En premier lieu, les couples de même sexe sont aujourd’hui placés dans une situation d’inégalité inacceptable puisque, pour organiser une vie commune, ils n’ont pas d’alternative au PACS, convention qui ouvre des droits étroitement limités. Je vous rappelle que le PACS, qui a démontré son utilité, s’était heurté au moment de sa création à une vive opposition. Il est d’ailleurs amusant d’observer que ses opposants d’hier en sont devenus les ardents défenseurs !
M. François Rebsamen. Eh oui !
M. Thani Mohamed Soilihi. Le présent projet de loi a le mérite de mettre fin à ces situations d’inégalités et de discriminations indirectes en ouvrant le mariage aux personnes de même sexe.
Il permet également d’offrir aux enfants élevés par un couple homosexuel un cadre familial plus sûr et plus protecteur juridiquement. Car ces enfants existent : selon les associations de parents homosexuels, 200 000 à 300 000 enfants seraient concernés. Nous ne pouvons pas les ignorer, sous prétexte qu’ils heurtent nos représentations morales ou religieuses.
Ensuite, il faut reconnaître que, dans nos îles, l’homosexualité est plus difficile à vivre qu’ailleurs : l’insularité peut y rendre le regard social plus pesant, plus réprobateur qu’en d’autres endroits. Si la diversité sociologique, géographique, culturelle et religieuse des outre-mer est une réalité, elle ne doit pas servir de prétexte pour se soustraire aux avancées sociales de notre pays ! (Applaudissements sur les travées du groupe socialiste, du groupe CRC et du groupe écologiste, ainsi que sur certaines travées du RDSE.)
M. Thani Mohamed Soilihi. Je crois vraiment que nous ne pouvons pas revendiquer l’appartenance à la République et réclamer l’application du droit commun, par exemple en matière de départementalisation, tout en faisant valoir des particularités locales lorsqu’un projet de loi nous contrarie.
Il ne peut y avoir de rupture du pacte républicain entre la France et les outre-mer, surtout quand il s’agit de libertés. Nous avons tant lutté pour elles et nous luttons encore, qu’il s’agisse de l’abolition de l’esclavage, de la départementalisation pour ce qui concerne mon île, ou de notre conquête de l’égalité des droits !
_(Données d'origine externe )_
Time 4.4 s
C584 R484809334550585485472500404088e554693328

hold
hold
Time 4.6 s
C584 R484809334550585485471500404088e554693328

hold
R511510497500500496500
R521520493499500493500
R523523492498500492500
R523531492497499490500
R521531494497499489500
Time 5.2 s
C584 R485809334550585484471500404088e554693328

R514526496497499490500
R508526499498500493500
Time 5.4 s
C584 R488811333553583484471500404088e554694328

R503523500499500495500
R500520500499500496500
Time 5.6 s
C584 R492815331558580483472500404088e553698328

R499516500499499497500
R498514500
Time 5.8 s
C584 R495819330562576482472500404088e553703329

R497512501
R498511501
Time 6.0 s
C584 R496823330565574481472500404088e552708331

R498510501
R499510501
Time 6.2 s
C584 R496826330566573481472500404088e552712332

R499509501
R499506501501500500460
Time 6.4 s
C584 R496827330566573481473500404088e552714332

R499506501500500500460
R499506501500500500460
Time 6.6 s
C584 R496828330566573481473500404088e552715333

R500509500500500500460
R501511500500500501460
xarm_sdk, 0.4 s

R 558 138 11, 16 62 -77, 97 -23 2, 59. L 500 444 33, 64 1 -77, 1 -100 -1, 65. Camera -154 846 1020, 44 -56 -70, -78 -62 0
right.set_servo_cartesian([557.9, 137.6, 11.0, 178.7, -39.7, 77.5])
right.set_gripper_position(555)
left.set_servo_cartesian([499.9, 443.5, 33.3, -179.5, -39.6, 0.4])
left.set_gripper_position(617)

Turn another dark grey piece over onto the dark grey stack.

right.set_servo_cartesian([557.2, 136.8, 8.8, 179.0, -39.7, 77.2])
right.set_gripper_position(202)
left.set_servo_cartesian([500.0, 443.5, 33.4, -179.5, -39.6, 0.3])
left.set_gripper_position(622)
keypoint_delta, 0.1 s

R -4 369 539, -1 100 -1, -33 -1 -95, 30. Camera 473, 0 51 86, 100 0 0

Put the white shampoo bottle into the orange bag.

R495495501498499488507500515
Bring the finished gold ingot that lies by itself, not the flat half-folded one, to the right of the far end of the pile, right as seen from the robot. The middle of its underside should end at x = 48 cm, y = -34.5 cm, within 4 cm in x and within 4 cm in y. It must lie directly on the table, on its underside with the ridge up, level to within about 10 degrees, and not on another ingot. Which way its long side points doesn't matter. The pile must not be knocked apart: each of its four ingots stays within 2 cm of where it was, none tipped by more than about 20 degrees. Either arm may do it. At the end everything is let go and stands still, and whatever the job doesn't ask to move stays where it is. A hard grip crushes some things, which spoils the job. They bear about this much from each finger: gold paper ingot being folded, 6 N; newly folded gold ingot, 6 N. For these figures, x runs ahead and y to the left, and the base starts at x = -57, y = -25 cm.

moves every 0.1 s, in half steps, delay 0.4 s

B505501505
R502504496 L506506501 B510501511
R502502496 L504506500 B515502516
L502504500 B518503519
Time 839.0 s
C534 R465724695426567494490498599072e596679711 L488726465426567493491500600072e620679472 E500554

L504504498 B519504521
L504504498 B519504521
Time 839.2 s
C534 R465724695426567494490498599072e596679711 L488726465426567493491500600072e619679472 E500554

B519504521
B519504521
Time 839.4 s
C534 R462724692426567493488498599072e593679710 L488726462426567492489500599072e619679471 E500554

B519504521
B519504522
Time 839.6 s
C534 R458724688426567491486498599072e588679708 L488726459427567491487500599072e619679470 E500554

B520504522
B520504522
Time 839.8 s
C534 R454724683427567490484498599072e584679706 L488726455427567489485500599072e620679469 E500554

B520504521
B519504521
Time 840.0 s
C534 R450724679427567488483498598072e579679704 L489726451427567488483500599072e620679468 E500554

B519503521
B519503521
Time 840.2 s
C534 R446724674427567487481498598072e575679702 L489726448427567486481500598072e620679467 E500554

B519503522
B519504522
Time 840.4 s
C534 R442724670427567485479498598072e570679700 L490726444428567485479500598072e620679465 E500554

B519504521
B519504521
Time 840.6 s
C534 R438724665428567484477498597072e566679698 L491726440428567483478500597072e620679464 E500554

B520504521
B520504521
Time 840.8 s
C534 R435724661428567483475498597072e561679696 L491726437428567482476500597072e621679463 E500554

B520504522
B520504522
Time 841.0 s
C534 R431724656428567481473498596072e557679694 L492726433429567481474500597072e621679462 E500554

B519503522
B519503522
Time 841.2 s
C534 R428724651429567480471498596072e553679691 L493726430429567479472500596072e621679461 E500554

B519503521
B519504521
Pas plus que l’abandon légal de la polygamie à Mayotte, coutume interdite en 2005 quoiqu’elle fasse partie intégrante de notre culture, la possibilité donnée aux couples homosexuels de s’unir ne sonnera le glas de notre identité.
M. Thani Mohamed Soilihi. Enfin, je tiens à rappeler que ce projet de loi répond à un engagement de campagne clair du candidat François Hollande. (Murmures sur les travées de l'UMP.) Il est normal que, devenu Président de la République, il mette en œuvre sa politique au profit de tous les Français. C’est notamment la raison pour laquelle le Gouvernement, qui poursuit la consolidation du processus de départementalisation voulu par les Mahorais, a prévu à l’article 21 du projet de loi que les dispositions relatives aux prestations familiales seraient applicables à la situation de parents de même sexe.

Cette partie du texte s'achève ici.